While the performance of this phase is not benchmarked, it is slow and can be
made faster by setting the write batch size property (-property
write_batch_size=<size>
). This property sets how many rows will be inserted per
database request in this loading phase.
Step 4. Run experiments
This phase runs the workload.
./taobench -load-threads <num_threads> -db <db> \
-p path/to/database_properties.properties -c path/to/config.json \
-run -e path/to/experiments.txt
This command first batch reads all the keys that were inserted in the batch
insert phase and then begins to run experiments. Note that the batch read phase
is only run for the first experiment and can take several hours depending on
the number of keys in the DB. Here, num_threads
specifies the number of
threads used for batch reading, not for the experiments. The value specified
here must be less than or equal to the number of shards. 50 is the default
value.
While the performance of batch reads is not benchmarked, it is slow and can be
made faster by setting the read batch size property (-property
read_batch_size=<size>
). This property sets how many rows will be read per
database request.
Step 5. Interpret results
Here's a sample result of an experiment run.
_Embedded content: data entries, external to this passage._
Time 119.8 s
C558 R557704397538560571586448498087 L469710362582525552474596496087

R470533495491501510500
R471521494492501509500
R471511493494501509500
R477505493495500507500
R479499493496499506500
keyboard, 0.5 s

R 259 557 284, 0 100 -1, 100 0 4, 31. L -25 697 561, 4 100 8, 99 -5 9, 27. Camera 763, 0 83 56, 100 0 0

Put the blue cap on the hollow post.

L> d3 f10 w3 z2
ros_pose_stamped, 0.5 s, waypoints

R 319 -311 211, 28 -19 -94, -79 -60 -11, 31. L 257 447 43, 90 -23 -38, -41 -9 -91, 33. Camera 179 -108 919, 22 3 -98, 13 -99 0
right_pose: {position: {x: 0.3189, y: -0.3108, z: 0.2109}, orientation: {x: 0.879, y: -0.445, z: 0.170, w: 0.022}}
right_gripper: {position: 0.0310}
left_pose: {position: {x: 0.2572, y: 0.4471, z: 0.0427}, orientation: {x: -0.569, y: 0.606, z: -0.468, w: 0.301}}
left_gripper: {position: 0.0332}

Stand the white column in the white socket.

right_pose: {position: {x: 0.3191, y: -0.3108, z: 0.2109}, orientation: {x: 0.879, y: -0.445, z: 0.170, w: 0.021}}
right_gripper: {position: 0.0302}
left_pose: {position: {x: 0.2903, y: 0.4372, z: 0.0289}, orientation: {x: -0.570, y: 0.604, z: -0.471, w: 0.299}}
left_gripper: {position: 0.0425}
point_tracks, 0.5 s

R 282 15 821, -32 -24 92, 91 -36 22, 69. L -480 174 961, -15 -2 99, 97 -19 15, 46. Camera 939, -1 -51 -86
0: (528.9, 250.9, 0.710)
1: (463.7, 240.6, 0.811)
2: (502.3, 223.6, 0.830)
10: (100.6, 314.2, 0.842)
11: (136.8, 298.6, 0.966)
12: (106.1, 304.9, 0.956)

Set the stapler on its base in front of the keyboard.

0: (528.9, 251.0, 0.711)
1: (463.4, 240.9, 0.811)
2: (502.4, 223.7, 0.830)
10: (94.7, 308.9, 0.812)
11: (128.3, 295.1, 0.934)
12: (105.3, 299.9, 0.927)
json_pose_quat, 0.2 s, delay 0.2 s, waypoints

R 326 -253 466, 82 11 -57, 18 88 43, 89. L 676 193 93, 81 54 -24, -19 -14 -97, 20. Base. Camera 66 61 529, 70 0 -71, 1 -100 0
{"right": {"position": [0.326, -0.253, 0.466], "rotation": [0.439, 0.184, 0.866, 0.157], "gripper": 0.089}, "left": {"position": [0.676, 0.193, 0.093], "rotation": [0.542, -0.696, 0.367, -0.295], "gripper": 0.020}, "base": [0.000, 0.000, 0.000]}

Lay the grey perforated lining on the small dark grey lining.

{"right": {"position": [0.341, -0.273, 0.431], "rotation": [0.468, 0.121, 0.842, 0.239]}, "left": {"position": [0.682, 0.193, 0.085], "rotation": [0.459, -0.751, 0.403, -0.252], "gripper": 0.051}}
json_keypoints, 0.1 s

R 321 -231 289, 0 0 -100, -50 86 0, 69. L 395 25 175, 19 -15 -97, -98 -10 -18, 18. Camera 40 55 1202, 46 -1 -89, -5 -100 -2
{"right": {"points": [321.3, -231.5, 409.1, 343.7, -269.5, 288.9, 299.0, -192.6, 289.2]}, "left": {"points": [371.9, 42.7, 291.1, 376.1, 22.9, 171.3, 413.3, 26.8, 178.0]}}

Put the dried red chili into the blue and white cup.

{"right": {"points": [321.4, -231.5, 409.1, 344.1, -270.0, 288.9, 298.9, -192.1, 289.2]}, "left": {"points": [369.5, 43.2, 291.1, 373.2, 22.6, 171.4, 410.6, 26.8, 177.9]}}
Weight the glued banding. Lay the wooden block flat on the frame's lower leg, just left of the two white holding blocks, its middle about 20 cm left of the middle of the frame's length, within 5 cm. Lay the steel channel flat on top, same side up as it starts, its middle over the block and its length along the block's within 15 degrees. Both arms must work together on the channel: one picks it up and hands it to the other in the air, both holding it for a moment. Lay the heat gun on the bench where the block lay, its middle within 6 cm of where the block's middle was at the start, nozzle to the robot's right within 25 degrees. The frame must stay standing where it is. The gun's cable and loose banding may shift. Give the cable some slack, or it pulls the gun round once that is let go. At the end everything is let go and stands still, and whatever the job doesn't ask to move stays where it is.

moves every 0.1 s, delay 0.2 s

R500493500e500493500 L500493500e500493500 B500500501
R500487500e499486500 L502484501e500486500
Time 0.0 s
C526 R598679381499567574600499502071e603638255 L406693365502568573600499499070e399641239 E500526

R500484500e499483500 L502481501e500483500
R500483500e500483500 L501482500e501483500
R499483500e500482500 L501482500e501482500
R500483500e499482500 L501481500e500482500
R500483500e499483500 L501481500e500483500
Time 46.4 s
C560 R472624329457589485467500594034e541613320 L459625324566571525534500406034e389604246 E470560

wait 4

These statistics are printed to standard output at the end of each experiment run.
Sample output
Total runtime (sec): 61.0204
Runtime excluding warmup (sec): 50.9823
Total completed operations excluding warmup: 5955
Throughput excluding warmup: 116.805
Number of overtime operations: 7615
Number of failed operations: 0
5955 operations; [INSERT: Count=216 Max=99399.29 Min=992.38 Avg=35662.55] [READ: Count=4126 Max=96849.38 Min=256.38 Avg=12637.73] [UPDATE: Count=1190 Max=186863.46 Min=918.42 Avg=40857.72] [READTRANSACTION: Count=393 Max=5861590.29 Min=1301.79 Avg=219441.40] [WRITETRANSACTION: Count=30 Max=588020.75 Min=4498.29 Avg=150933.08] [WRITE: Count=1406 Max=186863.46 Min=918.42 Avg=40059.60]
A few clarifications:
- For throughput, each read/write/read transaction/write transaction counts as a single completed operation.
- The last line describes operation latencies. The "Count" is the number of
completed operations. The "Max", "Min", and "Avg" are latencies in
microseconds. The
WRITE
operation category is an aggregate of inserts/updates/deletes.